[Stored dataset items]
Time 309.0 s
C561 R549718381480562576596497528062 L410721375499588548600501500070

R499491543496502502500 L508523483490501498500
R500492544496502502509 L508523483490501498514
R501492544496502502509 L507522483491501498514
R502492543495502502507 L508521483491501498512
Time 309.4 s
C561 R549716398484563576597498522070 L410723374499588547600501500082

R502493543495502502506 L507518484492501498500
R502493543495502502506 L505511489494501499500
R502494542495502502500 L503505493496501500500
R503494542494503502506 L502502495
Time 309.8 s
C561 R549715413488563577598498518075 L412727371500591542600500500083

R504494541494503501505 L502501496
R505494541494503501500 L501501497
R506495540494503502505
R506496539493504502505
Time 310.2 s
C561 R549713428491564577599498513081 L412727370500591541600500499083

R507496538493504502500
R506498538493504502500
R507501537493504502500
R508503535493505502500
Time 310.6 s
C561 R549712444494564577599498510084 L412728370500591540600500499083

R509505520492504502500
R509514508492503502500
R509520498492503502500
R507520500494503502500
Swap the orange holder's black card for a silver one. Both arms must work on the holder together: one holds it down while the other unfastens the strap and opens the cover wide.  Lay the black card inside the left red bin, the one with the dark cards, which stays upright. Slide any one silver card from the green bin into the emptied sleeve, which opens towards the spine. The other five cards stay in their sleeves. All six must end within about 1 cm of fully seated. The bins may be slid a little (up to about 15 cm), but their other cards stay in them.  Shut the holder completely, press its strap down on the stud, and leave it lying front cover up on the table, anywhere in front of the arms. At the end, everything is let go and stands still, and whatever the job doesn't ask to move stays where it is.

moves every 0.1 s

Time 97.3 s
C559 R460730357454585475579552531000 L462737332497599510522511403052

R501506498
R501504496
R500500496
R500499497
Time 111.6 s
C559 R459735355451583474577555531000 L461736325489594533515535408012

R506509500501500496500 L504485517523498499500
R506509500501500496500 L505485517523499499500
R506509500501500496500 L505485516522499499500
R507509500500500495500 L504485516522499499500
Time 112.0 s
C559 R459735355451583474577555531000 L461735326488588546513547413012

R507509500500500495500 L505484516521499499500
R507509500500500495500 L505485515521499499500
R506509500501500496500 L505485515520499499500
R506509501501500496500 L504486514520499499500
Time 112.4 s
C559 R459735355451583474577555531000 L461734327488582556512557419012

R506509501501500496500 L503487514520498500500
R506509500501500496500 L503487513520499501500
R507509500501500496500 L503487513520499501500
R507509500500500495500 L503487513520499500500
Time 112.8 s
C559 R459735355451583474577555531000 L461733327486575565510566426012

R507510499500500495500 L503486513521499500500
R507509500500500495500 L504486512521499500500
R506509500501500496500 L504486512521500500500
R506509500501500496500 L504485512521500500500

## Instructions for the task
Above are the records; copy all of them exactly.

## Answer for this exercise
Time 309.0 s
C561 R549718381480562576596497528062 L410721375499588548600501500070

R499491543496502502500 L508523483490501498500
R500492544496502502509 L508523483490501498514
R501492544496502502509 L507522483491501498514
R502492543495502502507 L508521483491501498512
Time 309.4 s
C561 R549716398484563576597498522070 L410723374499588547600501500082

R502493543495502502506 L507518484492501498500
R502493543495502502506 L505511489494501499500
R502494542495502502500 L503505493496501500500
R503494542494503502506 L502502495
Time 309.8 s
C561 R549715413488563577598498518075 L412727371500591542600500500083

R504494541494503501505 L502501496
R505494541494503501500 L501501497
R506495540494503502505
R506496539493504502505
Time 310.2 s
C561 R549713428491564577599498513081 L412727370500591541600500499083

R507496538493504502500
R506498538493504502500
R507501537493504502500
R508503535493505502500
Time 310.6 s
C561 R549712444494564577599498510084 L412728370500591540600500499083

R509505520492504502500
R509514508492503502500
R509520498492503502500
R507520500494503502500
Swap the orange holder's black card for a silver one. Both arms must work on the holder together: one holds it down while the other unfastens the strap and opens the cover wide.  Lay the black card inside the left red bin, the one with the dark cards, which stays upright. Slide any one silver card from the green bin into the emptied sleeve, which opens towards the spine. The other five cards stay in their sleeves. All six must end within about 1 cm of fully seated. The bins may be slid a little (up to about 15 cm), but their other cards stay in them.  Shut the holder completely, press its strap down on the stud, and leave it lying front cover up on the table, anywhere in front of the arms. At the end, everything is let go and stands still, and whatever the job doesn't ask to move stays where it is.

moves every 0.1 s

Time 97.3 s
C559 R460730357454585475579552531000 L462737332497599510522511403052

R501506498
R501504496
R500500496
R500499497
Time 111.6 s
C559 R459735355451583474577555531000 L461736325489594533515535408012

R506509500501500496500 L504485517523498499500
R506509500501500496500 L505485517523499499500
R506509500501500496500 L505485516522499499500
R507509500500500495500 L504485516522499499500
Time 112.0 s
C559 R459735355451583474577555531000 L461735326488588546513547413012

R507509500500500495500 L505484516521499499500
R507509500500500495500 L505485515521499499500
R506509500501500496500 L505485515520499499500
R506509501501500496500 L504486514520499499500
Time 112.4 s
C559 R459735355451583474577555531000 L461734327488582556512557419012

R506509501501500496500 L503487514520498500500
R506509500501500496500 L503487513520499501500
R507509500501500496500 L503487513520499501500
R507509500500500495500 L503487513520499500500
Time 112.8 s
C559 R459735355451583474577555531000 L461733327486575565510566426012

R507510499500500495500 L503486513521499500500
R507509500500500495500 L504486512521499500500
R506509500501500496500 L504486512521500500500
R506509500501500496500 L504485512521500500500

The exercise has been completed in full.